At the time, I was on the faculty of the College of Architecture at Texas A&M University and met regularly with architects from several firms that were major players in healthcare design. By the early 2000s these leading architects/practitioners were saying that EBD promoted innovation rather than hindered it. One effect of EBD was to raise the quality bar in the design specifications for new projects and possibly increase budgets. They indicated that clients were placing more and more priority on design research and that expertise in EBD was an advantage in winning projects. It was becoming a requirement to bid for a growing number of projects.
Concerning creativity versus guidelines, the premise that design should be performance-oriented is basic to the guidelines’ rationale. The effects of the project design on outcomes should be measured. I endorse a performance-based approach to EBD guidelines that leaves it to the design team to find a creative and effective way to build the solution. This certainly should not be a checkbox-based approach to design. Research findings can help designers find new solutions that perform well, and point them away from directions that are likely to fail.

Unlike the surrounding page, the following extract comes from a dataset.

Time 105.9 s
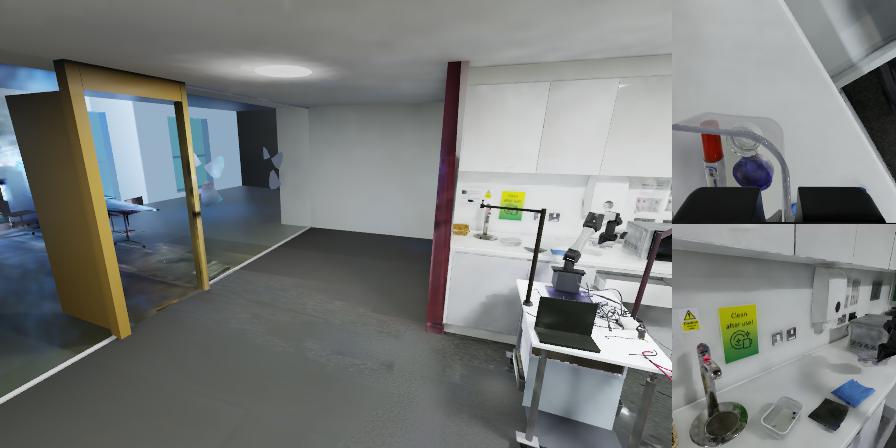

There are many examples of design innovations that arguably never would have occurred if the designers had not been informed by research and performance thinking. Here’s one example that has turned out to be influential. A few years ago I was a consultant to RTKL for a consortium bid for a PFI [private finance initiative] hospital in England. The specifications required single patient rooms with several EBD features and capabilities, but the rooms had to be small (less than 180 square feet).
I suggested to the architects that they annotate the early room designs to show explicit lines of reasoning concerning why specific design features and floor plan aspects would achieve intended consequences, such as reducing infection transmission. In searching for a solution, the architects examined a great variety of conventional rectangular floor plans, and shrank them to the required small size.

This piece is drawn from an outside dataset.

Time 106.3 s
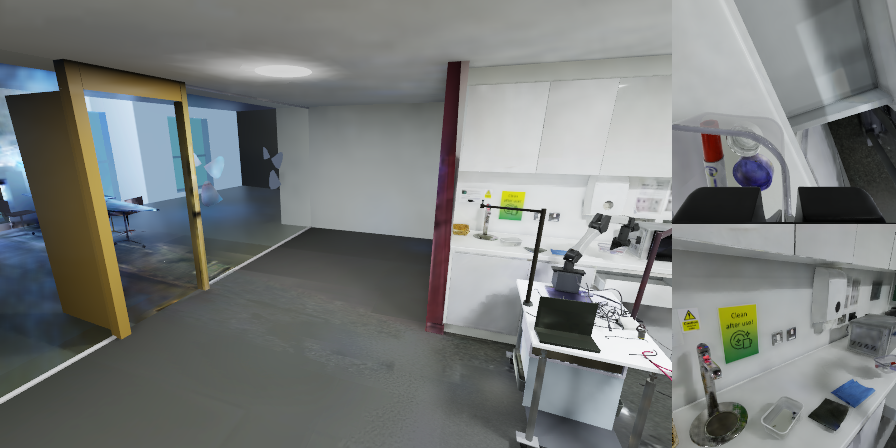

They found layouts that performed well if space was in the range of 220-260 square feet—but when shrunk to 170-180 square feet, they imploded and failed, according to EBD criteria. At this point, the design team began to innovate. They experimented with novel shapes and layouts. For each one they thought through whether it would achieve the intended positive effects on patient safety and other outcomes.
This led to what I consider a creative epiphany and breakthrough: a canted, or slanted, patient room—to my knowledge, the first of its kind. Performance analysis (including using mock-ups) showed that the small canted room (177 square feet) was superior to small box shapes across a range of EBD performance criteria. Tony Burley (then with RTKL) and I gave a presentation about the canted room at the 2007 Healthcare Design Conference. Subsequently, canted patient rooms have appeared in new hospitals in Europe and North America.
There are still some architects, unfortunately, who have not learned that EBD doesn’t tell you what to do in each situation. It rarely does. There’s almost no study available that will be directly relevant to the specific problem that a design team is facing. And the job of the design team is to try to understand the findings, see how credible the evidence is, and internalize the knowledge to the point where it can inform their way of coming up with a design that’s high performance.
Most basically, EBD knowledge helps the design team to be better informed with quality information. What could be more empowering for creativity?